Ask The Dentist #4: Handling dental phobias!

Posted Mar 15th, 2017

Ask The Dentist #4: Handling dental phobias!

Ask The Dentist is a series of columns written by Dr. Mady to answer your questions about dentistry and oral health!

Dear Dr. Mady: I have been avoiding the dentist for the past 19 years due to a great fear I have of dentists. I remember as a child, I had difficulty even entering my dentist’s office. Now I am at a stage where I have had constant pain for three months straight and I know that I need teeth pulled. What do you really think is wrong with me and what can I do? - Anxiety Ridden

Dear Anxious One: Being a current practicing dentist, I can tell you that there is not a day that goes by that I do not observe some form of anxiety in most of the patients that I treat. There is something about dentistry that excites fear in many individuals and this is nothing to be ashamed of. Don’t feel that you are alone.

Having dental anxiety or a dental phobia most of the time is manageable with respect to treatment, but if you find it impossible to cope with, then the problem is more serious. Dental Phobia is a more serious condition than anxiety or fear, but it can be successfully treated.

As far as the reasons behind these intimidating conditions, they are numerous. Most individuals, and maybe yourself, relate their dental fears and phobias to a childhood dental experience. This may not even have been a negative experience at all, but the setting just dictated the start of apprehensive feelings.

As a result of these feelings, most people like yourself evolve into poor attendees when it comes to keeping dental appointments, even if these dental visits are desperately needed. Therefore dental phobics are usually more in need of dental treatment than most others.

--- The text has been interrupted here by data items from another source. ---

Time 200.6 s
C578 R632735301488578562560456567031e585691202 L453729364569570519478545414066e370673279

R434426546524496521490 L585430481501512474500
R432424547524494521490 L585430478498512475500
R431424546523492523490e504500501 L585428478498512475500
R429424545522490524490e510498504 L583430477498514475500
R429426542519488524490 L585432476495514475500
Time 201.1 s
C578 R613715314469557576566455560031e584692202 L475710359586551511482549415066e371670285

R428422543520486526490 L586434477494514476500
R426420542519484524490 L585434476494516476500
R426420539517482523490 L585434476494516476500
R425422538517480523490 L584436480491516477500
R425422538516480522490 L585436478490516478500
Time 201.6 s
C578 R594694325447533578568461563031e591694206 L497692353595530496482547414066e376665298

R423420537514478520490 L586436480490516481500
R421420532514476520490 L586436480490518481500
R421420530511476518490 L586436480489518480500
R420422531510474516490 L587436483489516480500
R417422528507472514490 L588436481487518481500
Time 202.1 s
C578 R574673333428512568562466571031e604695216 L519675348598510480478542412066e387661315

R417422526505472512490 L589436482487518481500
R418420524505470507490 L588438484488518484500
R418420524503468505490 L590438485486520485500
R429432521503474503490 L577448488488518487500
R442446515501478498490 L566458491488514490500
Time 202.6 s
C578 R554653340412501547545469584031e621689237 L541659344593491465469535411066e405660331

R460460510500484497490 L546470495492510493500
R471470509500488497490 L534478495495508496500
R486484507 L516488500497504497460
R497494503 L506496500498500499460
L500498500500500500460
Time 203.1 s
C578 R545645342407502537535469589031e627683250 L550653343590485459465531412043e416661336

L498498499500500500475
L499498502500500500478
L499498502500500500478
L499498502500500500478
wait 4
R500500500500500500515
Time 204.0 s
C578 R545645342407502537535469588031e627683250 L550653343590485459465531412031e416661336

Phobia is a different problem than anxiety, and it may be more of a phobia that you are experiencing than anxiety.

The reason I conclude this is because you appear to be demonstrating avoidance behaviour. By this, I mean that you seem to be completely avoiding a threatening situation. This would not be as much of a problem if your phobia were associated with something that you could avoid your entire life without recourse, but teeth always need attention at some point.

A dental phobic usually is well aware that the fear is irrational, but feels unable to do much about it. It could even make you feel faint, nauseated, and even have heart palpitations at certain times. In severe cases, the phobic patient may actually fear the symptoms that are elicited from the phobic situation due to a lack of control.

If you need to combat this problem immediately, get support from friends and relatives who can recommend a sympathetic dentist that you can discuss your problem with before any treatment is initiated. Most dentists will have come across this many times before and will be very used to the problem.

This dentist will be able to offer you (or by referral to specialists) many methods that will assist you, including nitrous-oxide inhalation sedation, intravenous sedation (deep relaxation with full or partial memory loss), or even general anesthesia (total sleep, ultimate sedation). Many anxious and phobic patients also have an option of taking pre-medication with certain calming drugs just prior to their appointments. Included in this list are Valium and Ativan tablets, but still many feel that these type of drugs used for this purpose fall short of adequate sedation. I guess it just depends on the individual.

It sounds like you need to make a phone call now to schedule a meeting “just to talk” at first. Do not be embarrassed because health professionals will understand. You may even contemplate asking your family physician to recommend a good psychotherapist or hypnotist. These skilled and experienced therapists have a reputation for helping people like yourself “extract” the problem, so to speak!